Network data are ubiquitous in modern machine learning, with tasks of interest including node classification, node clustering and link prediction. A frequent approach begins by learning an Euclidean embedding of the network, to which algorithms developed for vector-valued data are applied. For large networks, embeddings are learned using stochastic gradient methods where the sub-sampling scheme can be freely chosen. Despite the strong empirical performance of such methods, they are not well understood theoretically. Our work encapsulates representation methods using a subsampling approach, such as node2vec, into a single unifying framework. We prove, under the assumption that the graph is exchangeable, that the distribution of the learned embedding vectors asymptotically decouples. Moreover, we characterize the asymptotic distribution and provided rates of convergence, in terms of the latent parameters, which includes the choice of loss function and the embedding dimension. This provides a theoretical foundation to understand what the embedding vectors represent and how well these methods perform on downstream tasks. Notably, we observe that typically used loss functions may lead to shortcomings, such as a lack of Fisher consistency.
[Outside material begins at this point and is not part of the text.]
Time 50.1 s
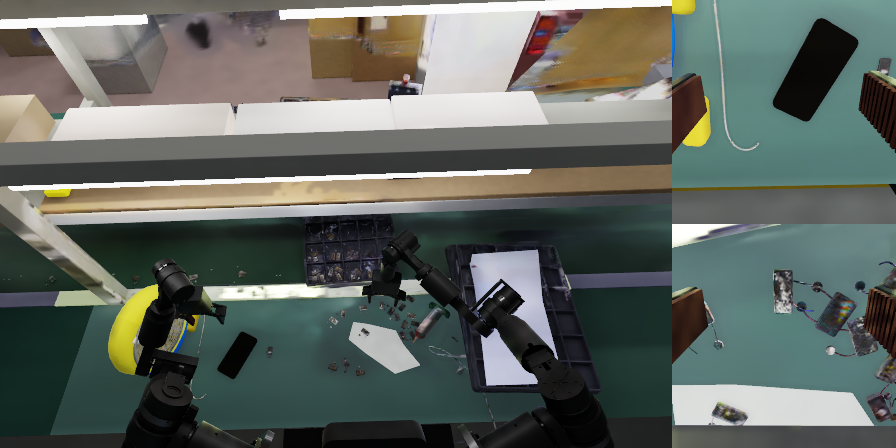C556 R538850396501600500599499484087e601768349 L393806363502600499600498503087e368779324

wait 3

翻译：网络数据在现代机器学习中无处不在，相关任务包括节点分类、节点聚类和链接预测。常见方法首先学习网络的欧几里得嵌入，随后应用为向量值数据设计的算法。对于大规模网络，嵌入通过随机梯度方法学习，其中子采样方案可自由选择。尽管此类方法具有强大的实证表现，但其理论基础尚不清晰。我们的工作将使用子采样方法的表示模型（如node2vec）统一纳入单一框架。我们证明，在假定图可交换的条件下，学习到的嵌入向量的分布渐近解耦。此外，我们基于潜在参数（包括损失函数选择与嵌入维度）刻画了渐近分布并给出了收敛速率。这为理解嵌入向量的表征含义及这些方法在下游任务中的表现提供了理论依据。值得注意的是，我们观察到常用损失函数可能导致缺陷，例如缺乏Fisher一致性。